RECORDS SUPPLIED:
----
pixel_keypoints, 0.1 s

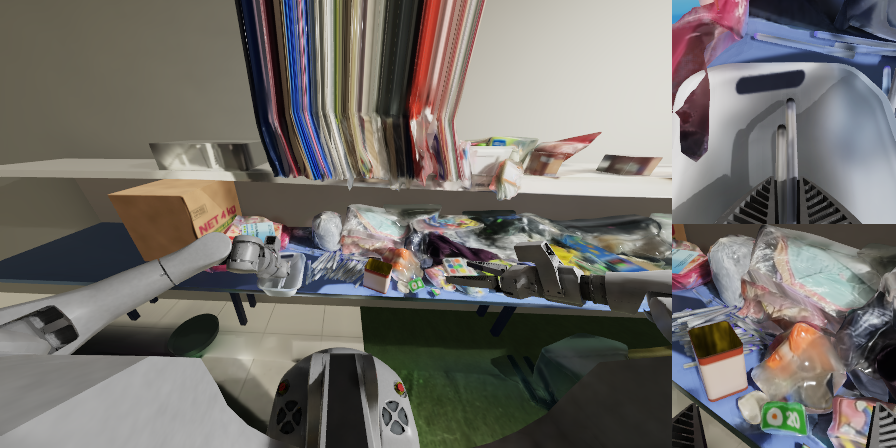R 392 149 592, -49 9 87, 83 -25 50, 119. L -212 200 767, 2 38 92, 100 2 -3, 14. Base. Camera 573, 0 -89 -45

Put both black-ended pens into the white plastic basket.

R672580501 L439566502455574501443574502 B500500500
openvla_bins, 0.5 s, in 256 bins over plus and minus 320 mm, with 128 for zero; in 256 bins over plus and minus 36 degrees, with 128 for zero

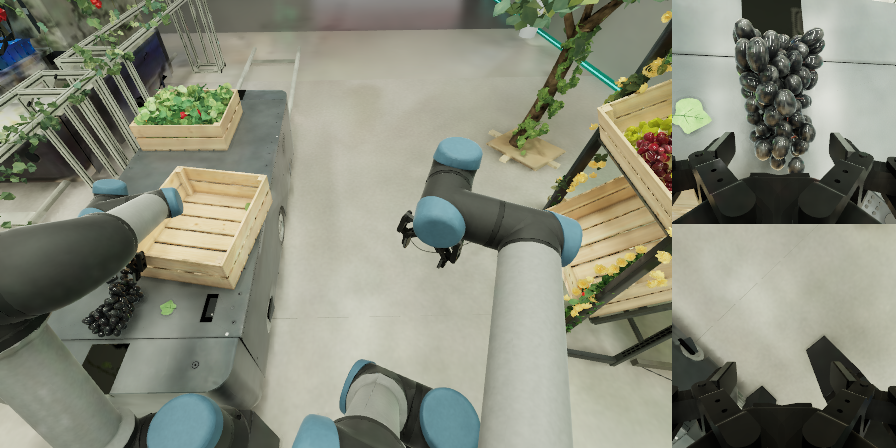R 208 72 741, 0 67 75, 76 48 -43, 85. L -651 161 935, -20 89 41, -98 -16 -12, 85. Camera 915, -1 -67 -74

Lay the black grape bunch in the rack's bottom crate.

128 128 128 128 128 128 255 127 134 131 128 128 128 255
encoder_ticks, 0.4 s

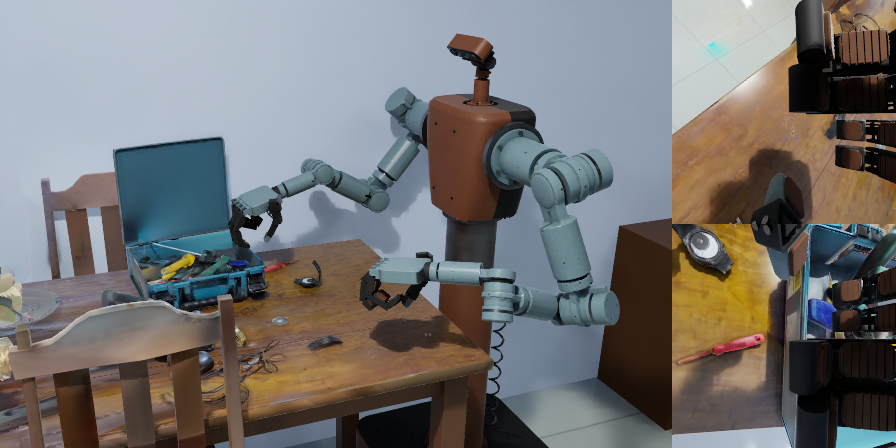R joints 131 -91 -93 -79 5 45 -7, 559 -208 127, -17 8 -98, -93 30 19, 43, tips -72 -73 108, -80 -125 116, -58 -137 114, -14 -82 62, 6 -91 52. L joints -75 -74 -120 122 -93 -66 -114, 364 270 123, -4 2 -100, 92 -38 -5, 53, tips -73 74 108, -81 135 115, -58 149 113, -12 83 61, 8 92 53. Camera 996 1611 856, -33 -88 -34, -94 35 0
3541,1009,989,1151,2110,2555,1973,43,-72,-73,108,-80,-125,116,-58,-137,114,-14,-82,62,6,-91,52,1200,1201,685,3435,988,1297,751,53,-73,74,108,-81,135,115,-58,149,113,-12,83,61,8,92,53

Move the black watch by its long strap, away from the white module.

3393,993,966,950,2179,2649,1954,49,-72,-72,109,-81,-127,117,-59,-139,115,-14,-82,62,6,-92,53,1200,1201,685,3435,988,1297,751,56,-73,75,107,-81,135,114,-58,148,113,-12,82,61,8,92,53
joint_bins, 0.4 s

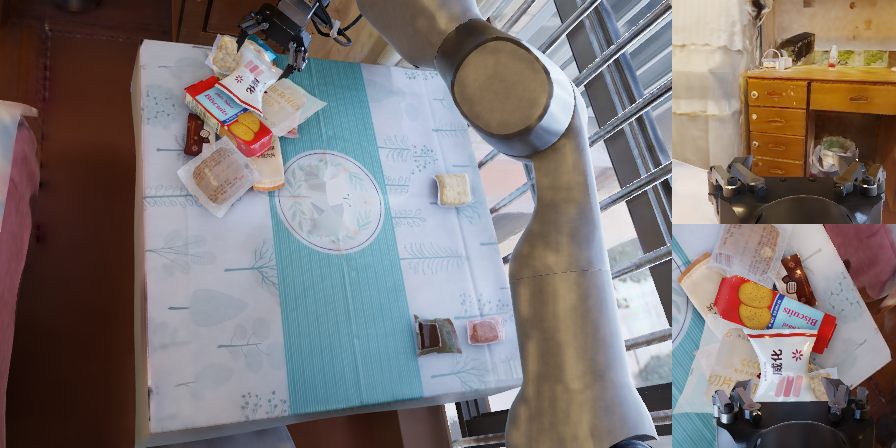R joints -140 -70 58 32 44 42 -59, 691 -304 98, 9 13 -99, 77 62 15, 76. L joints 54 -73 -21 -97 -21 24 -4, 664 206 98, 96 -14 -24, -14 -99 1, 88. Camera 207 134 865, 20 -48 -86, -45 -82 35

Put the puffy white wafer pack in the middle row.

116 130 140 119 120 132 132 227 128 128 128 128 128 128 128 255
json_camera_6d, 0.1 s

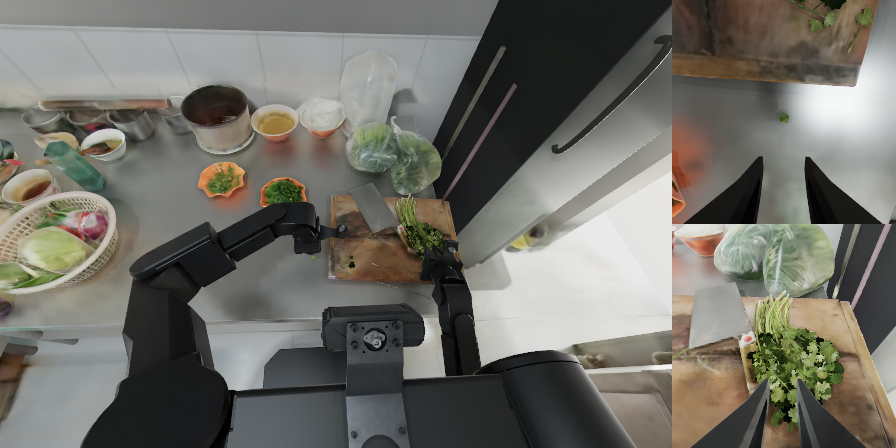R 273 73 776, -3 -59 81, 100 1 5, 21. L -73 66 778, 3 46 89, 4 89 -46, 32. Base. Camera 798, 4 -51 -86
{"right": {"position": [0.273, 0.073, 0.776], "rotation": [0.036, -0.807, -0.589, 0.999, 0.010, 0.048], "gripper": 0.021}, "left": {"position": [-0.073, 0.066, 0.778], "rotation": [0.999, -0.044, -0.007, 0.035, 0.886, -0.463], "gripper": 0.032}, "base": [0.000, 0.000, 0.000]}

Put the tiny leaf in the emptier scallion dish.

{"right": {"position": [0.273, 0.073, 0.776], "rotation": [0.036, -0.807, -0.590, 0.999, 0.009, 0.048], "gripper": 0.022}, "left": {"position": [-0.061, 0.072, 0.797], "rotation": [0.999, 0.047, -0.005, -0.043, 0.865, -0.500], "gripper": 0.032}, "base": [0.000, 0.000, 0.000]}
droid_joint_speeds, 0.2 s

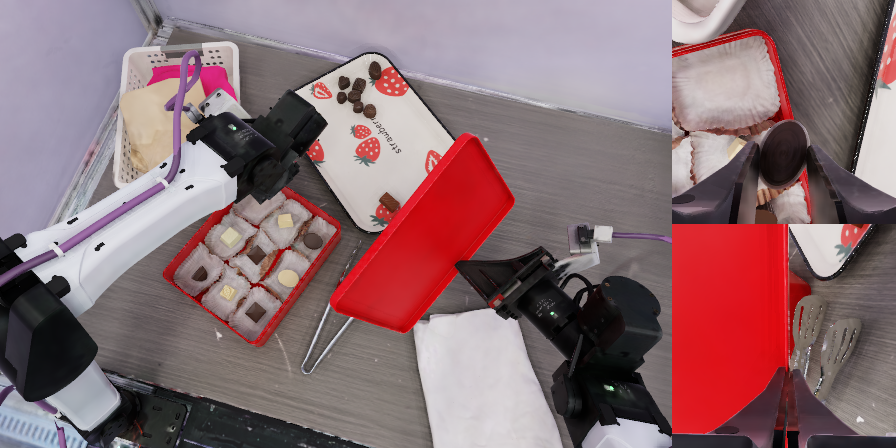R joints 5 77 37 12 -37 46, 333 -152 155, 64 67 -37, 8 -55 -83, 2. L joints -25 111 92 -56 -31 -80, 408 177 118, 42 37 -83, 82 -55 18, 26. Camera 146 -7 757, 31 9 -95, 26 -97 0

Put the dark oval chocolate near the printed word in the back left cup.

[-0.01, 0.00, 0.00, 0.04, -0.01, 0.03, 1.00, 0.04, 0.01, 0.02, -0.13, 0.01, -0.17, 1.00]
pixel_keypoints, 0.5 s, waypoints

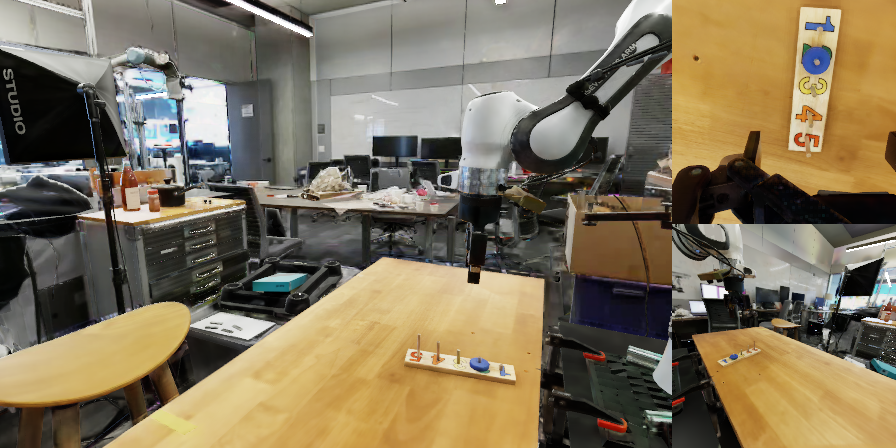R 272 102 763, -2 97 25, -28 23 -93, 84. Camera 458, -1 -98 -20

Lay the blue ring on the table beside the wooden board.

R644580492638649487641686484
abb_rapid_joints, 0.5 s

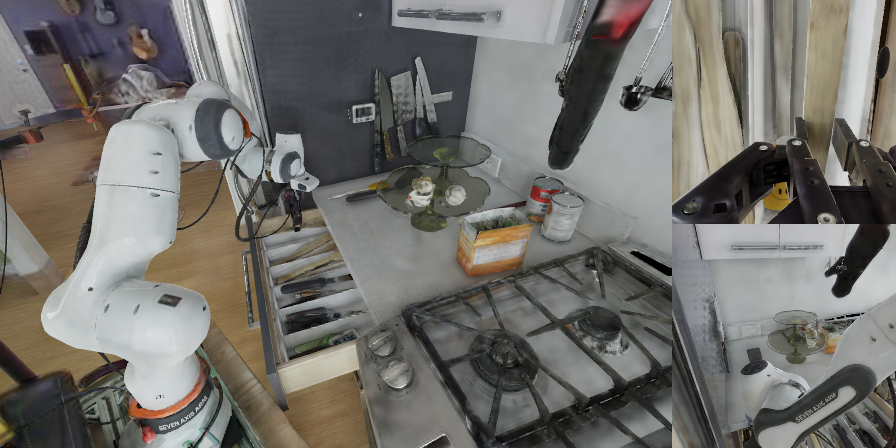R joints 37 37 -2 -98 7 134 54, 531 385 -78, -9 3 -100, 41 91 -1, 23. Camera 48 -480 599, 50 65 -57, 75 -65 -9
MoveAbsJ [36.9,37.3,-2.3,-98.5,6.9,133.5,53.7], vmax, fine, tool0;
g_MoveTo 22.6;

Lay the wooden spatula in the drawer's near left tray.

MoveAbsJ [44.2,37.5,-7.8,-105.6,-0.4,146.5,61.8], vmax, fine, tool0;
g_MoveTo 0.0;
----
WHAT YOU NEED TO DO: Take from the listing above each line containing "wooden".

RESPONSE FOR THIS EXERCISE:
Lay the blue ring on the table beside the wooden board.
Lay the wooden spatula in the drawer's near left tray.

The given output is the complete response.